There was torture going on in Iraq and other ‘dark’ locations around the world. There was the lying about Saddam Hussein’s “weapons of mass destruction” that got us into the Iraq war in the first place. Al Qaeda, which was not in Iraq before we arrived, poured into the country and eventually morphed into what we now know as Isis. Oh, and we might as well mention the long lines at security checkpoints that we all experience when traveling by air. Shoes off, please.

All in all, Osama Bin Laden got pretty much what he wanted from his senseless and barbaric act. We’ve become even more divided as a country since then, although initially, our politicians sang “God Bless America” in a sign of brief unity soon after the attack. That certainly didn’t last. Now, we can’t even get a simple gun background check or election security bill through Congress if our life depended on it.

If I seem a bit cynical on this sad and poignant day, I apologize. It comes with the territory, I suppose. We’re as divided as ever in this country, and frankly I’m not at all confident we’ll be able to right the ship anytime soon.

The election of 2016 certainly has much to do with my cynicism. I still can’t believe the outcome, nearly two-and-a-half years later. Although I thought many times during this period that the current President of the United States would not survive his term, I’m now resigned to the fact that he most certainly will.

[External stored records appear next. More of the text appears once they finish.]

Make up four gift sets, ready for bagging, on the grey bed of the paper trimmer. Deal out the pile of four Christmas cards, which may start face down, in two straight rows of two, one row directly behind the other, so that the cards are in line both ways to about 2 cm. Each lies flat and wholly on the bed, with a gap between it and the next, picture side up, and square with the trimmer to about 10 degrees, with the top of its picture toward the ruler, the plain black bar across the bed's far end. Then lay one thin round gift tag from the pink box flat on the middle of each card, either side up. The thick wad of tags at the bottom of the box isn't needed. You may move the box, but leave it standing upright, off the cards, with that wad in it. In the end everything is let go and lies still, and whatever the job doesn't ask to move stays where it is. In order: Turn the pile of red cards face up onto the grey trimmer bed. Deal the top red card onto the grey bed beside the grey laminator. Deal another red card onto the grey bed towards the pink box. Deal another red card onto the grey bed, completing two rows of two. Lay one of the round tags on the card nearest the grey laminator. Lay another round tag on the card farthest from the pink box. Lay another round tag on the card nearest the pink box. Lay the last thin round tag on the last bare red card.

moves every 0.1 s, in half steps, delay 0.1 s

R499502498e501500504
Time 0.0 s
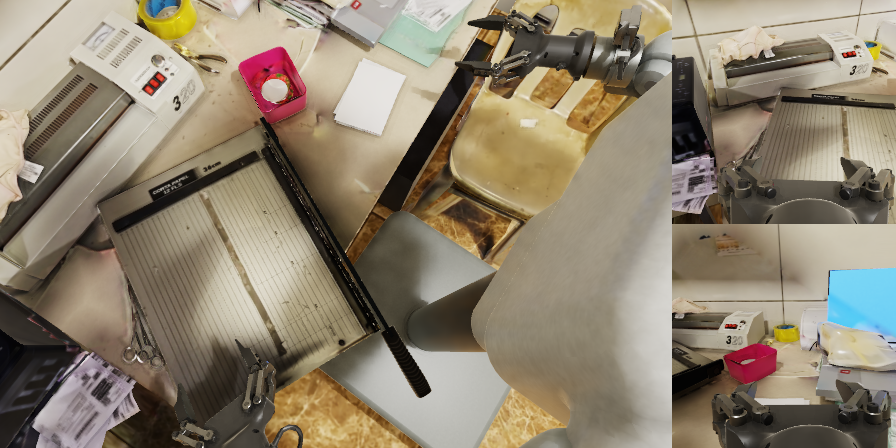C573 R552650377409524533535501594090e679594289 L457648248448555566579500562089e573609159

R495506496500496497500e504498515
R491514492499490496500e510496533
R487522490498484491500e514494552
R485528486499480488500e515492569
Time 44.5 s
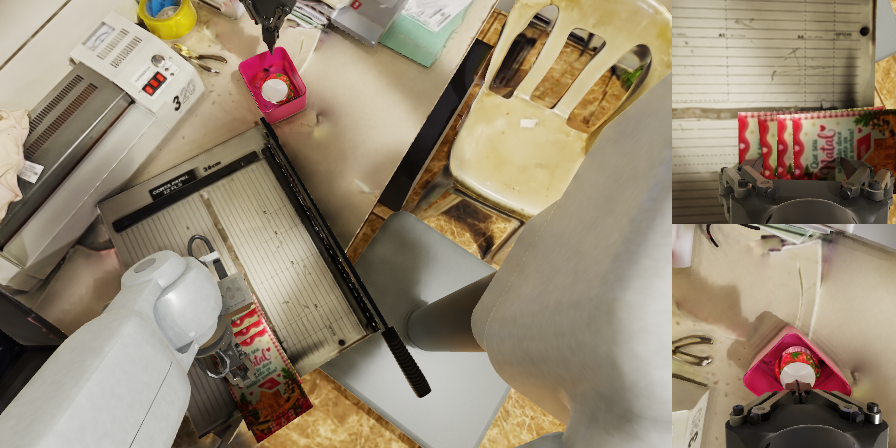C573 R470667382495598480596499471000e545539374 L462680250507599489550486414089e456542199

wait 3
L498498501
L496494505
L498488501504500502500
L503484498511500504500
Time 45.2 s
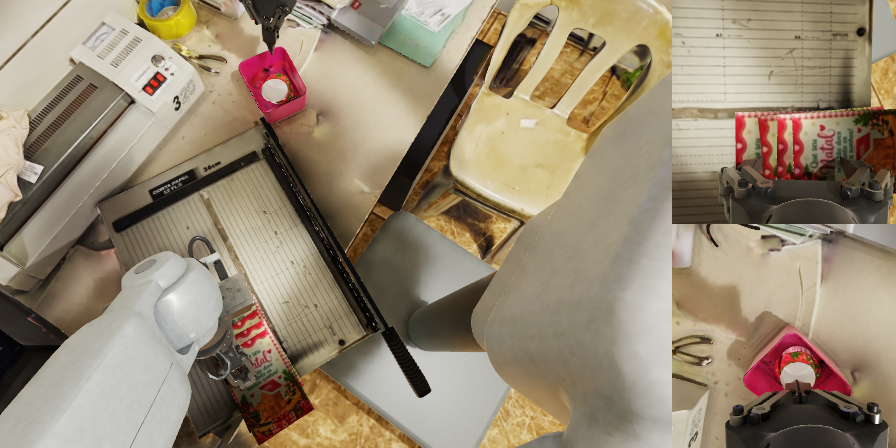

And as I surfed the television this morning, there was a ceremony going on at the Pentagon the networks were covering. There was a distinguished military gentleman at the podium, solemnly reading a list of names of the people who perished on the day of the attacks 18 years ago. One by one, he called out the names. It was a sad yet honorable way to honor the fallen.

But soon there was a crawl on the screen notifying viewers that the President of the United States would be making remarks at the ceremony. Really? Today of all days? Does he have to invade my space and the rest of America’s like he does on a seemingly hour by hour basis every day?

I get it. He’s the President, and the media has to cover him. I suppose he had to be there because the office itself demands it.

Finally, I switched to MSNBC, and there he was—reading from the teleprompter.

I’m sorry. I can’t do it — not today.

Click.

2 comments

  1. I dread turning on my TV this evening because I KNOW what the focus will be. I don’t mean to sound unpatriotic, but this sympathy cloth has been wrung dry. It’s time to move on. This doesn’t mean we shouldn’t offer some sort of remembrance, but all day long? Over and over again? On every news-oriented TV station?